Watching an LLM learn math skills
“Olmo’s accessibility makes it the perfect artifact for researchers to work with." — Shubhra Mishra, PhD Candidate at KTH
How do models learn math skills? That’s what Stanford researchers Shubhra Mishra, Gabriel Poesia, and Noah D. Goodman set out to uncover with MathCAMPS, a dataset that turns the Common Core math curriculum into thousands of fine-grained test questions for LLMs.
The way models learn – or fail to learn – math has far-reaching implications. Because math has clear right answers and step-by-step solutions, it’s a clean window into whether a model is reasoning or just pattern-matching. It also gives developers and researchers hard evidence of how changes in data – or training – influence a model’s skill acquisition.

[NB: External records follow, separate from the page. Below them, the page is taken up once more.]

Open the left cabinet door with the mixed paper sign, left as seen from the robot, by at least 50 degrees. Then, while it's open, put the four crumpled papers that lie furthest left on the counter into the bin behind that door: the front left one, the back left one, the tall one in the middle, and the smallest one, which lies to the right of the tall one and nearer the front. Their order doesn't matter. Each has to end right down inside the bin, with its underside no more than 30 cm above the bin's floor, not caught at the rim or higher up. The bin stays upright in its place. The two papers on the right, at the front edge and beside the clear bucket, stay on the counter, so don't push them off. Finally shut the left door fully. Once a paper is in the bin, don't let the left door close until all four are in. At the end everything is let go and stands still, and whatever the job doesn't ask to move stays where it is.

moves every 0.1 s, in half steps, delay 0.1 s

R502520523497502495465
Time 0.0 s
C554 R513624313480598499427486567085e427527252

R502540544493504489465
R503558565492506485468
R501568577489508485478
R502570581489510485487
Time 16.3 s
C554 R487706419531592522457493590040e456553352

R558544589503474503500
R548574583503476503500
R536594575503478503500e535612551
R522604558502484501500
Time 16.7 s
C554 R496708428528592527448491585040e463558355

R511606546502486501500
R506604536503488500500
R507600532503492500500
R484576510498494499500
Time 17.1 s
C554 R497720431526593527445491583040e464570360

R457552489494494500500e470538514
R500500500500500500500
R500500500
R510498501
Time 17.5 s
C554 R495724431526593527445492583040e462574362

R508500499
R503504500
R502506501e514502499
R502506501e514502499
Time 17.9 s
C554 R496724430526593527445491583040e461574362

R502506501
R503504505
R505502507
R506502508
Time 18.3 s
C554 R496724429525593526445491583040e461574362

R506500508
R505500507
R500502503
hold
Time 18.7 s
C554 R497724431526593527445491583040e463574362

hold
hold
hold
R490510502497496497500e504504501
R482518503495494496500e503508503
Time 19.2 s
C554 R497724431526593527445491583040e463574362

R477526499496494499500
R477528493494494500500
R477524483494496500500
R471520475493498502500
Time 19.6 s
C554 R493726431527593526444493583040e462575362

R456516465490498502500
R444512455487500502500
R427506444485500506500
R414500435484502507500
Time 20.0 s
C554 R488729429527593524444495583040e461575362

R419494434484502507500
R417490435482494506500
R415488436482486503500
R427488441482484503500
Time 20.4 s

“LLMs, despite being trained on the single objective of predicting the next most likely token, demonstrate surprisingly strong abilities—for example, the ability to reason mathematically,” Mishra says. “Benchmarks have tried to quantify this. What we still don’t understand, though, is how such abilities evolve during training.”
Each of the questions in MathCAMPS is tied to a specific math skill—fractions, decimals, systems of equations, and more. The researchers used the dataset to evaluate the training checkpoints of different models so they could gain a better understanding of when models acquire particular skillsets.
This is where Olmo comes in. Because Olmo is fully open source – including its intermediate checkpoints – the researchers could use it to observe the points at which its math skills emerged during pre-training. They were also able to compare what happens after instruction tuning, the short post-training phase that teaches models to follow natural-language directions.
The team used Olmo and its many checkpoints and fine-tuned variants, running them on local hardware.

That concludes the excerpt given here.